文芸遊戯の系統 無同字歌系/アナグラム系

無同字歌系 むどうじかけい
歌俳や詞章などで同じ字音を二回使わずにつづったものを〈無同字歌〉という。これの代表的な作品が〈いろは歌〉で、日本語の字音すべてを包括、二度使いしない究極の作品に仕上がっている。
無同字歌の発祥は古く、平安時代に成ったいろは歌よりも以前の時代に、いくつか創作されたものがある。また現代においても、言語遊戯の頂点をなす対象として、新作に挑戦する人があとを絶たない。
これを作る場合は「ゐ」「ゑ」を含めた旧仮名とし、「ん」または「京」入りで四十八字が限度となる。
なお無同字歌は広義には〈アナグラム〉系に属するが、わが国の言語遊戯体系下ではアナグラム系とは一線を画し、独立体系として扱うべきである。さらに無同字歌は、定数の〈音数遊び〉にも属する。

アナグラム anagram
ある語句のつづりを一字ずつに分解し、そのすべてを使って、まったく別の語句に仕立てるものを〈アナグラム〉という。簡単な例で「とけい」を「けいと」に、live(生)をevil(邪)に換えるといった遊びである。

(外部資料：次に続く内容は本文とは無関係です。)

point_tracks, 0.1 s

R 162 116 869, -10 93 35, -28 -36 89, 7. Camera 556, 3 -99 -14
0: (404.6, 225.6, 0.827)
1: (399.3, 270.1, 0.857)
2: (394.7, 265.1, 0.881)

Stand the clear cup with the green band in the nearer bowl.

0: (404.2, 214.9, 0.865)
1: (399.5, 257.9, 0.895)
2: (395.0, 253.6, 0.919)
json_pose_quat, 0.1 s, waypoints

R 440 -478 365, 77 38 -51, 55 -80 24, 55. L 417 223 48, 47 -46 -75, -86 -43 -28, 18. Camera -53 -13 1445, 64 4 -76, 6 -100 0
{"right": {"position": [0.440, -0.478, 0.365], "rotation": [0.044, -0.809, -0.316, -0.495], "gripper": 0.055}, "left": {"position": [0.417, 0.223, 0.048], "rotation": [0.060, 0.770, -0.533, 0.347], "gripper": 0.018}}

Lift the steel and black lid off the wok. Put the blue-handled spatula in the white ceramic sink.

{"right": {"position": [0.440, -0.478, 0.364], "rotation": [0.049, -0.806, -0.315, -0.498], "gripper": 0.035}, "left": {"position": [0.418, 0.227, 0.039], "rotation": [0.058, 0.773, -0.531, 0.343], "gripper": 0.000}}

アナグラムは西欧で古くから発達した言語遊戯で、王家によってはアナグラムを得意とする宮廷詩人を擁した例すらあった。その点、西欧の言語は日本語とちがい、限られた数のアルファベットをさまざまな組み合わせでつづるものであるため、アナグラムに適している。
日本語においても、単純なものは名称などのアナグラムから、複雑なものは四十七字のつづり換え〈無同字歌〉まで、例に事欠かない。
《参考》
Anagram 語句の綴り換え。字謎。
(Gr. Ana graphein,もう一度書く)ある単語、語句の文字を置き換えることによってできる単語、あるいは語句。幾つか有名な例をあげてみよう。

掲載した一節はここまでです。